The TetonTM and Teton AtlasTM cytoprofiling assays allow for on board segmentation using 3 Cell Paint markers: cell membrane, nucleus and actin. AVITI24TM employs on-board segmentation models for the following cells: HeLa, HUVEC, PC-3, Hep-G2, MCF-7, HCT-116, Jurkat and SH-Sy5y. We recommend selecting the cell type that most closely matches your cell of interest, or you can select “Other” with a specified um diameter to apply a general segmentation model.
Once the run has completed, perform a visual inspection in CytoCanvasTM to ensure the segmentation model has been properly applied to your samples. To do this, run Cells2Stats using the --visualization-only argument to first generate your visualization files. Then, review the visualization files in CytoCanvas. Visually inspect that you have clearly drawn boundaries around the nucleus and cellular membranes.
Poor segmentation could be a result of several factors which are listed below.
- Poor Cell Paint Intensities: Teton Reagent A and B are used to apply the cell membrane and nuclear membrane probes. If the intensities are low, you may want to adjust the time that the cells are in contact with Reagent A/B to adjust signal to desired level. We would recommend titrating using one of our onboard optimization kits, Teton Custom Antibody Screening Kit or the Teton Onboard Cell Paint Imaging Kit, or our off-instrument kit, Teton Cell Paint Probe Kit. With these kits, Reagent A and B are pre-mixed. The timing with the best signal with one of these optimization kits can be used for a Teton or Teton Atlas run. An example time course could be as follows –
Example probe titration using a 12-well slide kit
1
2
A
2 minutes
30 minutes
B
5 minutes
20 minutes
C
10 minutes
15 minutes
D
15 minutes
10 minutes
E
20 minutes
5 minutes
F
30 minutes
2 minutes
- Overlapping Cells: Cells that overlap or grow in small colonies will be more difficult to segment. When seeding cells, ensure they form a single cell suspension. For some cell types, this may require additional washes and manual pipetting to fully dissociate the cells. Review our cell culture guidance to ensure that the cells are evenly distributed across the wells. Consider adjusting seeding densities or fixing at a lower confluency to ensure a monolayer distribution.
- Inappropriate Segmentation Model Used: The sample may be sufficiently different than the initial model selected on instrument resulting in poor segmentation. If this is the case, you can follow our Online Help tutorial Performing Resegmentation and Cell Assignment Using Python. This tutorial leverages CellPose, which is also utilized onboard the instrument for segmentation. We provide our pre-trained models in our cytoprofiling package on GitHub. CellPose also allows you to define your own model.

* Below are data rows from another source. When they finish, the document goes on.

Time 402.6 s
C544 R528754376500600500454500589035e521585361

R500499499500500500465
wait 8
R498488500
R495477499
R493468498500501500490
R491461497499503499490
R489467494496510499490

- High Background Intensity: Sufficient cell death or debris can lead to an increase of background intensity which could impair segmentation. Higher background intensity may be seen for certain surface types such as Matrigel and collagen. When working with these custom coatings, ensure the concentration and surface coating incubation time is correct. When passaging cells, ensure you are washing, centrifuging, and resuspending cells sufficiently to remove debris before seeding cells on the slide. This may require an additional wash and centrifugation step. Test treatments by running an IC50 to ensure the treatments are not overly aggressive and lead to excessive cell death.